Sleepless nights assembles eight waterscape images from three distinct bodies of work; Hide and Seek-If Not Now When, 2008, Chasing Good Fortune, 2010, and Floating World, 2016. Each series questions the link between place, identity, and memory connected to a specific site, where water is the pervading element of transformation.

Hide and Seek-If Not Now When was photographed around the Sobibór extermination camp, on the border of Poland and Ukraine—a region that both Gersht and his wife have familial ties to. From April to May 2010 Gersht traveled through areas of Japan that were devastated during World War II, photographing the cherry blossoms for the series Chasing Good Fortune. The symbolism of the cherry blossom from Buddhist concepts of renewal, the celebration of life, and good fortune, shifted under Japan’s 19th Century militarization and colonial expansion to become the symbol of Kamikaze soldiers and death.
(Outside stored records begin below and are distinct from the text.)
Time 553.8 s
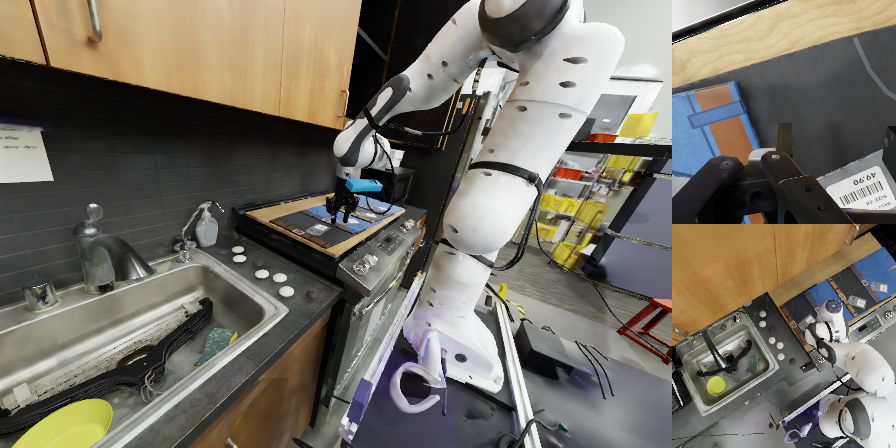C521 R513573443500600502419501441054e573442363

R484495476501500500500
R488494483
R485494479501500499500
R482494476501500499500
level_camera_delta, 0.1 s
The photographs that comprise Ori Gersht’s recent series Floating World were taken in the 16th Century zen gardens located in and around Kyoto, Japan.  One of the ideas shaping these landscapes is that the world perceived by the senses is entirely illusory. Illusion is emphasized by Gersht’s post-production process of fusing and inverting the images and reflections. Perception is stalled. The waterscape—part material, part virtual—reflects a physical and spiritual displacement that resonates with Gersht’s personal history.

With each locale, Gersht asks: “does land carry a memory for the events acted upon it.” The photographs in sleepless nights reflect Gersht’s interest in the remembering and forgetting of historical events tied to place, and how the human experience of loss, pain, and social fracture inform our sense of belonging.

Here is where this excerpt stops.